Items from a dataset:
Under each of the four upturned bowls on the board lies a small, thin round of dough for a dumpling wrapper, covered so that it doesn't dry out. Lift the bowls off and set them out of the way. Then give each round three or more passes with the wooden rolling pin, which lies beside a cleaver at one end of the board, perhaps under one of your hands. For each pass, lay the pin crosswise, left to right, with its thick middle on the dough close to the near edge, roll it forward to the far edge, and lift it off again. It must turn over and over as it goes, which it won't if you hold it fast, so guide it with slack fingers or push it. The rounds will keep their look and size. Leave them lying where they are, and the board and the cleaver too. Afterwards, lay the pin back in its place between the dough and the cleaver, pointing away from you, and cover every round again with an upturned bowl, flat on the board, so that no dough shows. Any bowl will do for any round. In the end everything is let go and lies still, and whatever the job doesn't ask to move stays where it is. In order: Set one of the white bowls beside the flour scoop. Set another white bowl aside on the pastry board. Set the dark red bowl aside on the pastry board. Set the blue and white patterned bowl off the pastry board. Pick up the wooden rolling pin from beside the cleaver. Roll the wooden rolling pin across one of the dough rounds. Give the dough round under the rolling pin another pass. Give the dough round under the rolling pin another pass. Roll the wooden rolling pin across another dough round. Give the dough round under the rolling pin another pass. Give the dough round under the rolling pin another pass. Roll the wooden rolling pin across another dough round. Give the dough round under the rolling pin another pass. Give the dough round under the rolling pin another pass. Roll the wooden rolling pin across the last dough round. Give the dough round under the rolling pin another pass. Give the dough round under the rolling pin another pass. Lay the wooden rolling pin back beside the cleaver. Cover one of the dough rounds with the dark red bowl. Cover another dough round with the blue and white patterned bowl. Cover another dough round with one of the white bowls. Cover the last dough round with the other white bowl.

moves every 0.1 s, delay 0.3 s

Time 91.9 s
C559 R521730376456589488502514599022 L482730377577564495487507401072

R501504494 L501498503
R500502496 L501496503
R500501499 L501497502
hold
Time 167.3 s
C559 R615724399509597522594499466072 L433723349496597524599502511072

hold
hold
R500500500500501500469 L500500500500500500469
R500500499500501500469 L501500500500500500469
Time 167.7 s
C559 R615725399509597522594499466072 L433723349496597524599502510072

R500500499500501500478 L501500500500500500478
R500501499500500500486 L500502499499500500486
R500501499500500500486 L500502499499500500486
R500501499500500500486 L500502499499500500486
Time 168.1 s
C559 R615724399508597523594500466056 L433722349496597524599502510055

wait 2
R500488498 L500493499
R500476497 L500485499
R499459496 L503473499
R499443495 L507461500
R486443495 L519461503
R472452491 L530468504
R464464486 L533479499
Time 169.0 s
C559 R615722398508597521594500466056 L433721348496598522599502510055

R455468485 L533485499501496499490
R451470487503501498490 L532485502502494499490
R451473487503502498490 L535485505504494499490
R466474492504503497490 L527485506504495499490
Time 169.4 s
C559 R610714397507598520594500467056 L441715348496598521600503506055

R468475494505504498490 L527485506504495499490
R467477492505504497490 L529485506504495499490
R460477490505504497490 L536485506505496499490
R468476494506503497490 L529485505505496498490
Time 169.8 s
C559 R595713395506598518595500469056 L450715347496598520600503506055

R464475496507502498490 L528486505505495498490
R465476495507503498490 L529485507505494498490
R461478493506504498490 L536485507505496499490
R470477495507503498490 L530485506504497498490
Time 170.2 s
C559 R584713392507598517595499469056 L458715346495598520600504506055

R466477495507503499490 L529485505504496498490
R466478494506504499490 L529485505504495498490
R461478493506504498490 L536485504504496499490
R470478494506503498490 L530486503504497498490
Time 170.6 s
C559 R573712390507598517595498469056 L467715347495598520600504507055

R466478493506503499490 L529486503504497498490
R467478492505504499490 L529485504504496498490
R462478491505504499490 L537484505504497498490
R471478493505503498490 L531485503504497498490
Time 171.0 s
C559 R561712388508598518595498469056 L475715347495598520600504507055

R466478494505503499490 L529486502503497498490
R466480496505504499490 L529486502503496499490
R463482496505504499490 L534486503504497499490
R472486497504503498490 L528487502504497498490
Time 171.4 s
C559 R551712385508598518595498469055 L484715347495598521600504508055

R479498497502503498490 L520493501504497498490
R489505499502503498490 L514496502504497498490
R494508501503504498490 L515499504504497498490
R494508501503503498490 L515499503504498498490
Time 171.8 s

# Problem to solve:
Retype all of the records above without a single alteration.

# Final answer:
Under each of the four upturned bowls on the board lies a small, thin round of dough for a dumpling wrapper, covered so that it doesn't dry out. Lift the bowls off and set them out of the way. Then give each round three or more passes with the wooden rolling pin, which lies beside a cleaver at one end of the board, perhaps under one of your hands. For each pass, lay the pin crosswise, left to right, with its thick middle on the dough close to the near edge, roll it forward to the far edge, and lift it off again. It must turn over and over as it goes, which it won't if you hold it fast, so guide it with slack fingers or push it. The rounds will keep their look and size. Leave them lying where they are, and the board and the cleaver too. Afterwards, lay the pin back in its place between the dough and the cleaver, pointing away from you, and cover every round again with an upturned bowl, flat on the board, so that no dough shows. Any bowl will do for any round. In the end everything is let go and lies still, and whatever the job doesn't ask to move stays where it is. In order: Set one of the white bowls beside the flour scoop. Set another white bowl aside on the pastry board. Set the dark red bowl aside on the pastry board. Set the blue and white patterned bowl off the pastry board. Pick up the wooden rolling pin from beside the cleaver. Roll the wooden rolling pin across one of the dough rounds. Give the dough round under the rolling pin another pass. Give the dough round under the rolling pin another pass. Roll the wooden rolling pin across another dough round. Give the dough round under the rolling pin another pass. Give the dough round under the rolling pin another pass. Roll the wooden rolling pin across another dough round. Give the dough round under the rolling pin another pass. Give the dough round under the rolling pin another pass. Roll the wooden rolling pin across the last dough round. Give the dough round under the rolling pin another pass. Give the dough round under the rolling pin another pass. Lay the wooden rolling pin back beside the cleaver. Cover one of the dough rounds with the dark red bowl. Cover another dough round with the blue and white patterned bowl. Cover another dough round with one of the white bowls. Cover the last dough round with the other white bowl.

moves every 0.1 s, delay 0.3 s

Time 91.9 s
C559 R521730376456589488502514599022 L482730377577564495487507401072

R501504494 L501498503
R500502496 L501496503
R500501499 L501497502
hold
Time 167.3 s
C559 R615724399509597522594499466072 L433723349496597524599502511072

hold
hold
R500500500500501500469 L500500500500500500469
R500500499500501500469 L501500500500500500469
Time 167.7 s
C559 R615725399509597522594499466072 L433723349496597524599502510072

R500500499500501500478 L501500500500500500478
R500501499500500500486 L500502499499500500486
R500501499500500500486 L500502499499500500486
R500501499500500500486 L500502499499500500486
Time 168.1 s
C559 R615724399508597523594500466056 L433722349496597524599502510055

wait 2
R500488498 L500493499
R500476497 L500485499
R499459496 L503473499
R499443495 L507461500
R486443495 L519461503
R472452491 L530468504
R464464486 L533479499
Time 169.0 s
C559 R615722398508597521594500466056 L433721348496598522599502510055

R455468485 L533485499501496499490
R451470487503501498490 L532485502502494499490
R451473487503502498490 L535485505504494499490
R466474492504503497490 L527485506504495499490
Time 169.4 s
C559 R610714397507598520594500467056 L441715348496598521600503506055

R468475494505504498490 L527485506504495499490
R467477492505504497490 L529485506504495499490
R460477490505504497490 L536485506505496499490
R468476494506503497490 L529485505505496498490
Time 169.8 s
C559 R595713395506598518595500469056 L450715347496598520600503506055

R464475496507502498490 L528486505505495498490
R465476495507503498490 L529485507505494498490
R461478493506504498490 L536485507505496499490
R470477495507503498490 L530485506504497498490
Time 170.2 s
C559 R584713392507598517595499469056 L458715346495598520600504506055

R466477495507503499490 L529485505504496498490
R466478494506504499490 L529485505504495498490
R461478493506504498490 L536485504504496499490
R470478494506503498490 L530486503504497498490
Time 170.6 s
C559 R573712390507598517595498469056 L467715347495598520600504507055

R466478493506503499490 L529486503504497498490
R467478492505504499490 L529485504504496498490
R462478491505504499490 L537484505504497498490
R471478493505503498490 L531485503504497498490
Time 171.0 s
C559 R561712388508598518595498469056 L475715347495598520600504507055

R466478494505503499490 L529486502503497498490
R466480496505504499490 L529486502503496499490
R463482496505504499490 L534486503504497499490
R472486497504503498490 L528487502504497498490
Time 171.4 s
C559 R551712385508598518595498469055 L484715347495598521600504508055

R479498497502503498490 L520493501504497498490
R489505499502503498490 L514496502504497498490
R494508501503504498490 L515499504504497498490
R494508501503503498490 L515499503504498498490
Time 171.8 s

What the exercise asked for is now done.